Notice the trade-off. Choice "a" is the same as the population for which the research
is relevant, but it is going to be more expensive to sample from this large pool. The pool
in choice "b" will be easier to reach, but how well does it represent the population for which
the research is relevant? (What about families with no telephone or with unlisted numbers?)

3. How will the sample be drawn from the pool? For example,

a. Will you use simple random sampling? This means that families are selected at
random from a list ("subject pool" or "sampling frame") of, for example, all families of
children in school in the county.

b. Will you use stratified random sampling? For example, families, perhaps from
a list of all families of children in school in the county, are divided into three smaller lists
(strata) based on some important variable, such as income--"comfortable," "marginal," "dependent." Families are then randomly selected from each of the strata lists until a large enough sample is obtained.

c. Will you use proportional sampling? For instance, families, perhaps from a list of
all families of children in school in the county, are (similar to stratified sampling) divided
into subgroups based upon some characteristic (e.g., religion). If 10 percent of the families
are Buddhist, then 10 percent of the families on the Buddhist list are randomly selected. If
30 percent of the families are Catholic, then 30 percent of the families on the Catholic list
are randomly selected.

d. Will you use cluster sampling? Here, instead of sampling from a list ("sampling frame"
or pool) of individual families, you sample from increasingly smaller clusters. For example,
first you might randomly select from clusters (lists) of pre-schools, elementary schools,
middle schools, high schools, and special schools in the county. Then, within these school clusters, you randomly select grades. Within these clusters of grades, you randomly select
classes. And within these clusters of classes, you randomly select children and their families.

e. Will you use snowball sampling? Here, your sample consists of a growing number
of participants who recommend additional participants. "Who else might have a valuable
opinion on this matter?" This is not random sampling.

f. Will you use purposive sampling? Here again, the sampling is not random; each
element of the sampling pool does not have an equal chance of being selected. However,
you still want representativeness. And so, you purposefully sample from important subgroups--wealthy, middle income, and poor families; "movers and shakers" and "the
masses"; families of the brightest and families of the most struggling students; families of children of different ethic groups and religions.

Make sure to justify your choice with respect to a need for a representative sample, the availability of participants, and resources.

4. If comparison groups will be involved (as in an experiment or survey), how
will participants be assigned to groups?

For example, will you use: a) random allocation (e.g., 50 participants are allocated to a
25 member experimental group vs a 25 member control group based on a coin toss);
b) matching (e.g., you make sure that each group has equal proportions of males and
females, religions, and other variables that you think are important); c) self-selection (e.g.,
a principal says, "We can't receive your training this year.
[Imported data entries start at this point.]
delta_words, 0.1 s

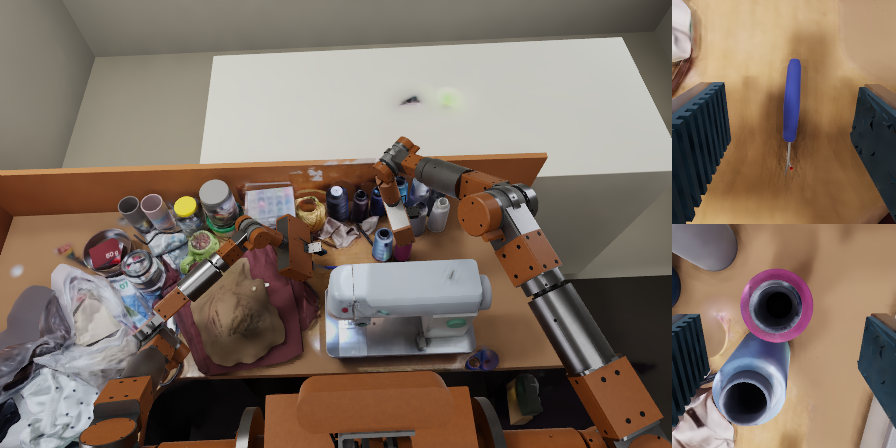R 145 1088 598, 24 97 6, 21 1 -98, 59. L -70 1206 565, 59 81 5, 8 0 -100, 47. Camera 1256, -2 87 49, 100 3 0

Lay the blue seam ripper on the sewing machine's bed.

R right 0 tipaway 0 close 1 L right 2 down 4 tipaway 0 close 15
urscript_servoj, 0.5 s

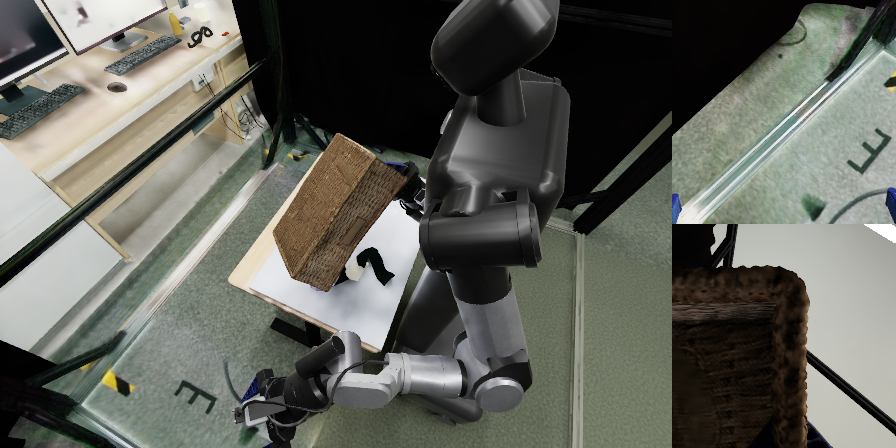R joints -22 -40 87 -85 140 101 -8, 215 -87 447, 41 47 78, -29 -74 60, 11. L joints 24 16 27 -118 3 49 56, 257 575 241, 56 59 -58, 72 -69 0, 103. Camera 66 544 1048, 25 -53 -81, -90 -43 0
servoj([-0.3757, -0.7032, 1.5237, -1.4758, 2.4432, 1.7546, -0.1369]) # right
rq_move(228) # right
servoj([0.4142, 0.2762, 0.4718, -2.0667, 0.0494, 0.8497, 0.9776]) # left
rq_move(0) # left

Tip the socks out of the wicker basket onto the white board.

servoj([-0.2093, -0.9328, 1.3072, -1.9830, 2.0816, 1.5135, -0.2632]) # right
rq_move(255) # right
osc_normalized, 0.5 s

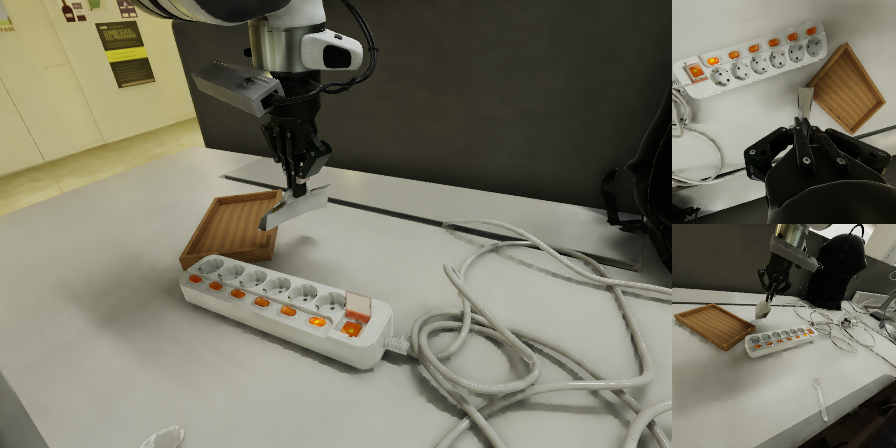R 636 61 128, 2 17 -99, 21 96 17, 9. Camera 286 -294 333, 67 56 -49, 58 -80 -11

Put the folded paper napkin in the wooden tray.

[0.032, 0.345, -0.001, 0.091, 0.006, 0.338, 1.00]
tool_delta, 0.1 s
We'll serve as your
delayed-training control group."); d) existing groups (e.g., one math class is the
experimental group and the other is the control group).
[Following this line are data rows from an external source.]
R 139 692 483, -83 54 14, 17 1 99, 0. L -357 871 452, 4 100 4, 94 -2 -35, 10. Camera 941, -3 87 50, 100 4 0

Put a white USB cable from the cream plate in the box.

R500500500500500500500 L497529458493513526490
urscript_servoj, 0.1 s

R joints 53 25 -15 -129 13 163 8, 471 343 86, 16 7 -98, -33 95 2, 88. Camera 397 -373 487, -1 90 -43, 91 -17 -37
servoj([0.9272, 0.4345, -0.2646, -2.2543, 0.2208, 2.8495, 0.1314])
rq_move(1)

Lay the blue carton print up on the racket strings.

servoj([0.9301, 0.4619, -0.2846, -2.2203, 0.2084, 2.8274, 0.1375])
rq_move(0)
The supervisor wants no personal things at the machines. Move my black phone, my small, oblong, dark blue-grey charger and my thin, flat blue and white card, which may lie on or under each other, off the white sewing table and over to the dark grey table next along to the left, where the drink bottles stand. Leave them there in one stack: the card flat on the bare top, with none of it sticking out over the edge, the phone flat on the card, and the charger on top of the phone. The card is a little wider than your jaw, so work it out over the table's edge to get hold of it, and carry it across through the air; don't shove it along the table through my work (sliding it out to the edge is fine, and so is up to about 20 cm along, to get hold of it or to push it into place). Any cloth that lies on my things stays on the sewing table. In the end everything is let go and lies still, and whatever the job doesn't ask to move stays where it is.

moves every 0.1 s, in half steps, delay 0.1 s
Justify and suggest limitations of this choice with respect to ethical principles and the need for sample equivalence.

5. How will participants' rights be protected?

F. How Will Data Be Analyzed and Presented?

1. Will you use statistical techniques? If so, identify and justify them with respect
to the precision of findings and the power to find relationships.

2. Will you use qualitative data analysis? If so, how will you "read" the data;
identify "things" of interest; "discover," test the reliability, and assess the generalizability
of patterns?

3. Will you use graphs, flow charts, case-building, and/or statistics to present findings?

G. Conclusions and Interpretations

What sorts of things will you look for? How would certain findings affect your
conceptualization of the phenomenon? How might certain findings affect theorizing, future research, practice, and social policy?